Eddie flopped beside Ben and lay in the clover that flourished across the overgrown lawn.
“Nicely played. And yet—”
“And yet?”
“I’m thinking pick-up hoops isn’t part of the chopped-off-baby-finger protocol. How’s your hand?”
“It itches.”
“Sorry, man. Stitches are the worst.”
“Not the stitches. My finger itches.”
“Can you stick a chopstick down past the bandages, you know, to scratch it?”

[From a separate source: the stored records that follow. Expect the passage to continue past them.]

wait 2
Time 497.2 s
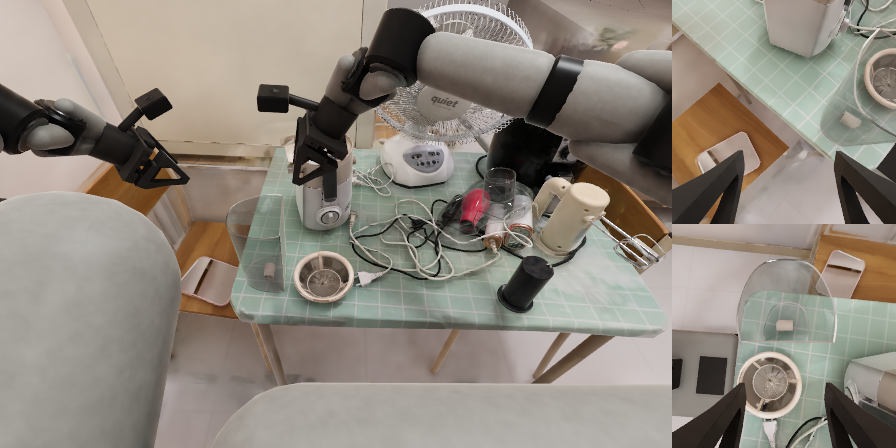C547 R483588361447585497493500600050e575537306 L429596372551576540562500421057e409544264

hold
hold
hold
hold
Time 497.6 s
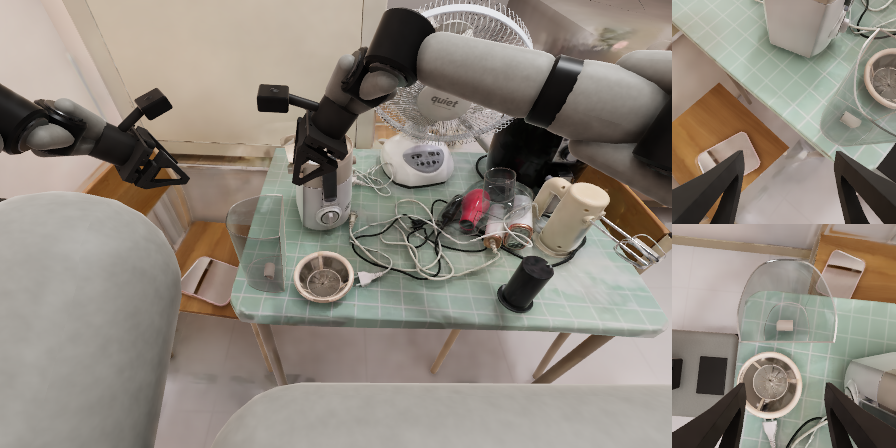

“No, knucklehead. It’s the missing half of my finger. It’s called phantom limb syndrome. You feel a part of your body that’s missing because the nerves are still firing. It’s your body fooling itself into thinking it’s still there, and you can fix it.”
Ben blinked into the sun. “I dunno. Maybe if you scratch it, it’ll go away.”
“That’d be a waste of time.” Eddie sat up on his elbow. He plucked a piece of clover and chewed on its stem, considering the darkening edges of his bandage. “Can’t fix something that isn’t there anymore. Besides, it bleeds whenever I try to do anything.”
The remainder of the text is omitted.